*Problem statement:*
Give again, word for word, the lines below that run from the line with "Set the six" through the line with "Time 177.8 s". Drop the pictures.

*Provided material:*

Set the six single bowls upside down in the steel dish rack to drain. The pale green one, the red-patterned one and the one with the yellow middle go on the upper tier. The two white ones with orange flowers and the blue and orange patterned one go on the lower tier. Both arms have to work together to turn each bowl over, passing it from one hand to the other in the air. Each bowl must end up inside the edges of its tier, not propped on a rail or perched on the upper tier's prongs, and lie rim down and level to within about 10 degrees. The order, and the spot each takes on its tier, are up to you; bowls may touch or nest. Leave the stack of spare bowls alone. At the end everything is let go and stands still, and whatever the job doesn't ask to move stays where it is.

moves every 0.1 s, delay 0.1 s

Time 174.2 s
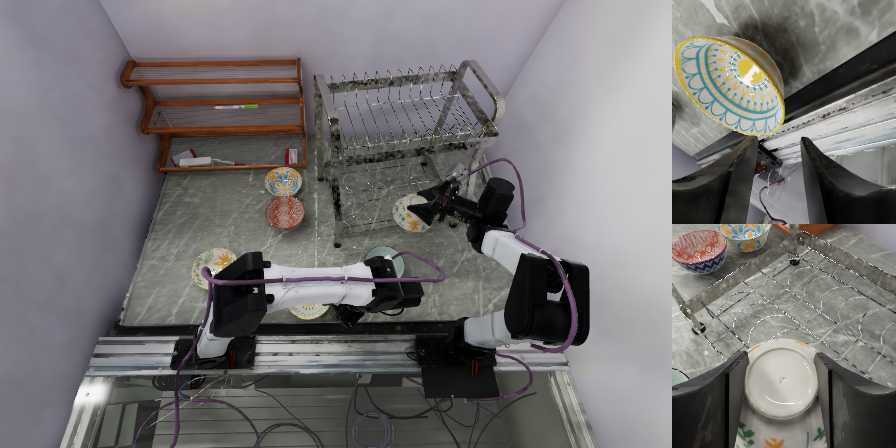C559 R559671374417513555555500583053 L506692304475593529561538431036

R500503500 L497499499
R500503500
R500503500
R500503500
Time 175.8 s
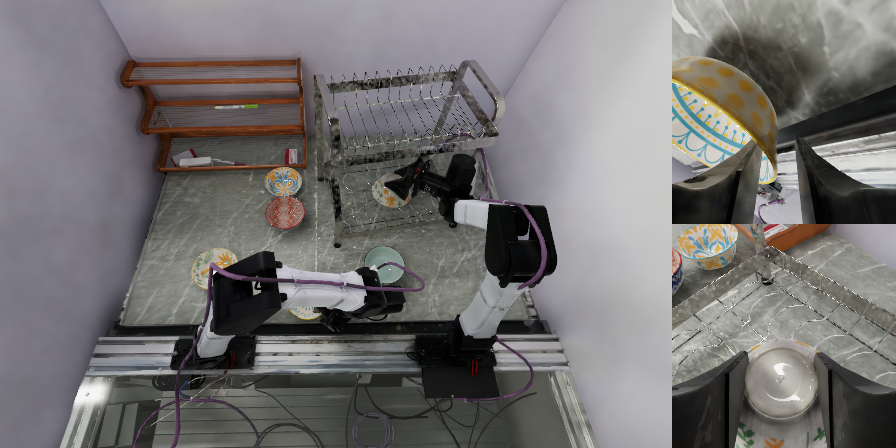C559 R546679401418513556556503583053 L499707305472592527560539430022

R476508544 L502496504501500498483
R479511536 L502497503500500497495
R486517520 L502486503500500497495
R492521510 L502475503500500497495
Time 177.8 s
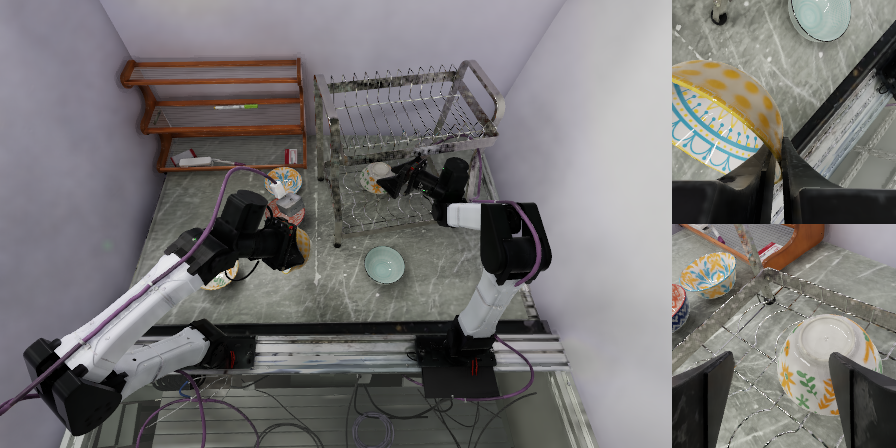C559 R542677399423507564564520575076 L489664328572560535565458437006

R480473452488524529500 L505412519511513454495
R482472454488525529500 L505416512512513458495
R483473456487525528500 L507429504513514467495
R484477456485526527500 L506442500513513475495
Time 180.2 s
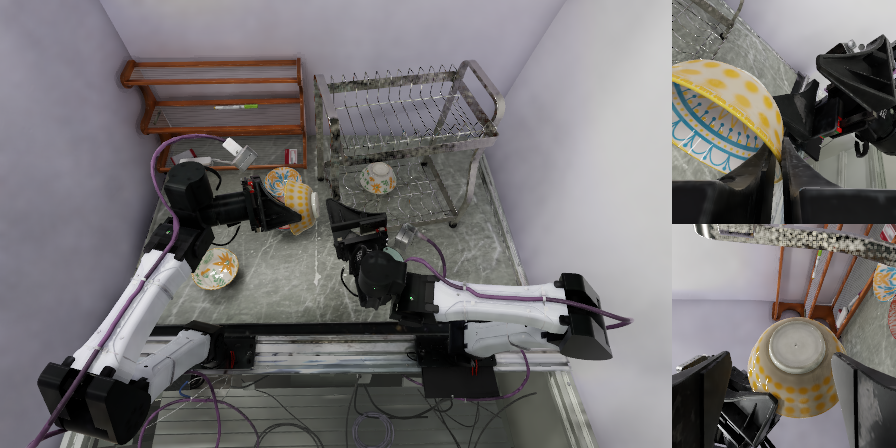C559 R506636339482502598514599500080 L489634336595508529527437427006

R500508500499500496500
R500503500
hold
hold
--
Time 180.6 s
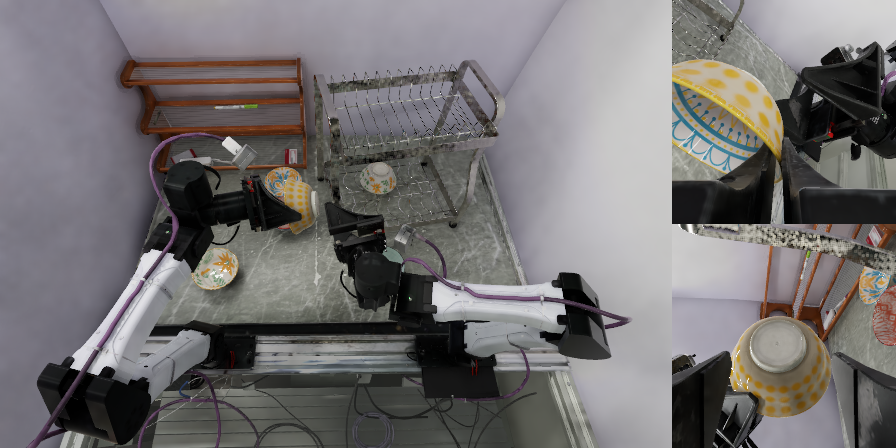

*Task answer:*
Set the six single bowls upside down in the steel dish rack to drain. The pale green one, the red-patterned one and the one with the yellow middle go on the upper tier. The two white ones with orange flowers and the blue and orange patterned one go on the lower tier. Both arms have to work together to turn each bowl over, passing it from one hand to the other in the air. Each bowl must end up inside the edges of its tier, not propped on a rail or perched on the upper tier's prongs, and lie rim down and level to within about 10 degrees. The order, and the spot each takes on its tier, are up to you; bowls may touch or nest. Leave the stack of spare bowls alone. At the end everything is let go and stands still, and whatever the job doesn't ask to move stays where it is.

moves every 0.1 s, delay 0.1 s

Time 174.2 s
C559 R559671374417513555555500583053 L506692304475593529561538431036

R500503500 L497499499
R500503500
R500503500
R500503500
Time 175.8 s
C559 R546679401418513556556503583053 L499707305472592527560539430022

R476508544 L502496504501500498483
R479511536 L502497503500500497495
R486517520 L502486503500500497495
R492521510 L502475503500500497495
Time 177.8 s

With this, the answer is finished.